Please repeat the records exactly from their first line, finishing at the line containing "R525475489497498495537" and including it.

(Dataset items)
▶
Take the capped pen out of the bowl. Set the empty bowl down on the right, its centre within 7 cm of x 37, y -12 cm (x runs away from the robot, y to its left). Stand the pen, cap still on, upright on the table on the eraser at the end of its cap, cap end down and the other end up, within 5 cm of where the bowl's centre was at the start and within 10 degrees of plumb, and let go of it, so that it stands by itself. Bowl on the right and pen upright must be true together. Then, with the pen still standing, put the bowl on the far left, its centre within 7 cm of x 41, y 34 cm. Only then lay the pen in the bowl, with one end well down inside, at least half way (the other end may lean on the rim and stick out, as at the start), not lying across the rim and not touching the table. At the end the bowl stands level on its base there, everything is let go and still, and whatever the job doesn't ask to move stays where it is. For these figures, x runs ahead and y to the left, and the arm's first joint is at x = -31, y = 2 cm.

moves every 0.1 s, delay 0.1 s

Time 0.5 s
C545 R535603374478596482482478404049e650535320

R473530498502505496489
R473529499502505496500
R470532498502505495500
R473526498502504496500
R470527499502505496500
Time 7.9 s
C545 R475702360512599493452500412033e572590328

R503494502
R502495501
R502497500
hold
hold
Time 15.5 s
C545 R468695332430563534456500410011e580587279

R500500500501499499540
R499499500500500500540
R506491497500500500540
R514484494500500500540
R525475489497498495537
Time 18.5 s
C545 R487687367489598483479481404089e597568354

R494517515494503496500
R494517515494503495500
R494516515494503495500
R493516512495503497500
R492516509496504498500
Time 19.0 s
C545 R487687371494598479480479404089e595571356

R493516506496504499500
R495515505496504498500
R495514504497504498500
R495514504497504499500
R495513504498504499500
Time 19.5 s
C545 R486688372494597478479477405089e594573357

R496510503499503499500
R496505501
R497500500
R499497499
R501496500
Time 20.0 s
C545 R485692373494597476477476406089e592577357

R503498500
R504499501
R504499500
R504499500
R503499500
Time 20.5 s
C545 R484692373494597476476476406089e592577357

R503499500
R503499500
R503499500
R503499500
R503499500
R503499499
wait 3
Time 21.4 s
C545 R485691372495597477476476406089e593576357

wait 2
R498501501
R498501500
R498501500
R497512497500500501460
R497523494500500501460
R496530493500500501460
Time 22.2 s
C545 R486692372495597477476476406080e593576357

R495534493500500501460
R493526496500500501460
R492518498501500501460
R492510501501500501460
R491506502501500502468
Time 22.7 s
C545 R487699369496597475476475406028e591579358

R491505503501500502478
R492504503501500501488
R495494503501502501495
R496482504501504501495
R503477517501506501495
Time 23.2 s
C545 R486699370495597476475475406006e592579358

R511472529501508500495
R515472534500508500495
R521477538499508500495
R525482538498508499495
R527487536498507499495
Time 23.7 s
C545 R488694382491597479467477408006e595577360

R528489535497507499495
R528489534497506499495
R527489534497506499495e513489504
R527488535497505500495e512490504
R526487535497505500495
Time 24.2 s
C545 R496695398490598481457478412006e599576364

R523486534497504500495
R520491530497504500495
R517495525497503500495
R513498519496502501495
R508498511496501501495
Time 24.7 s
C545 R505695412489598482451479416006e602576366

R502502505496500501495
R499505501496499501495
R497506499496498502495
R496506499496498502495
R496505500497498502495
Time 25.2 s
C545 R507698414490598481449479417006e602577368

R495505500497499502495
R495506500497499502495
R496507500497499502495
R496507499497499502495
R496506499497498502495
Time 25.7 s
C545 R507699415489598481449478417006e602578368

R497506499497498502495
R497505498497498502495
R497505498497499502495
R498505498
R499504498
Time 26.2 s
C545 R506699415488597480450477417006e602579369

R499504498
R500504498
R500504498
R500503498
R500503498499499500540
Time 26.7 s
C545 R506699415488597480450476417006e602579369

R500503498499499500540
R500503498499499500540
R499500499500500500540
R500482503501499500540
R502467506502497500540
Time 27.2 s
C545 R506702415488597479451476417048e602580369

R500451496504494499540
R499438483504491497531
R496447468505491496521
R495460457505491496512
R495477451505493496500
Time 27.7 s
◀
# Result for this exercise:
Take the capped pen out of the bowl. Set the empty bowl down on the right, its centre within 7 cm of x 37, y -12 cm (x runs away from the robot, y to its left). Stand the pen, cap still on, upright on the table on the eraser at the end of its cap, cap end down and the other end up, within 5 cm of where the bowl's centre was at the start and within 10 degrees of plumb, and let go of it, so that it stands by itself. Bowl on the right and pen upright must be true together. Then, with the pen still standing, put the bowl on the far left, its centre within 7 cm of x 41, y 34 cm. Only then lay the pen in the bowl, with one end well down inside, at least half way (the other end may lean on the rim and stick out, as at the start), not lying across the rim and not touching the table. At the end the bowl stands level on its base there, everything is let go and still, and whatever the job doesn't ask to move stays where it is. For these figures, x runs ahead and y to the left, and the arm's first joint is at x = -31, y = 2 cm.

moves every 0.1 s, delay 0.1 s

Time 0.5 s
C545 R535603374478596482482478404049e650535320

R473530498502505496489
R473529499502505496500
R470532498502505495500
R473526498502504496500
R470527499502505496500
Time 7.9 s
C545 R475702360512599493452500412033e572590328

R503494502
R502495501
R502497500
hold
hold
Time 15.5 s
C545 R468695332430563534456500410011e580587279

R500500500501499499540
R499499500500500500540
R506491497500500500540
R514484494500500500540
R525475489497498495537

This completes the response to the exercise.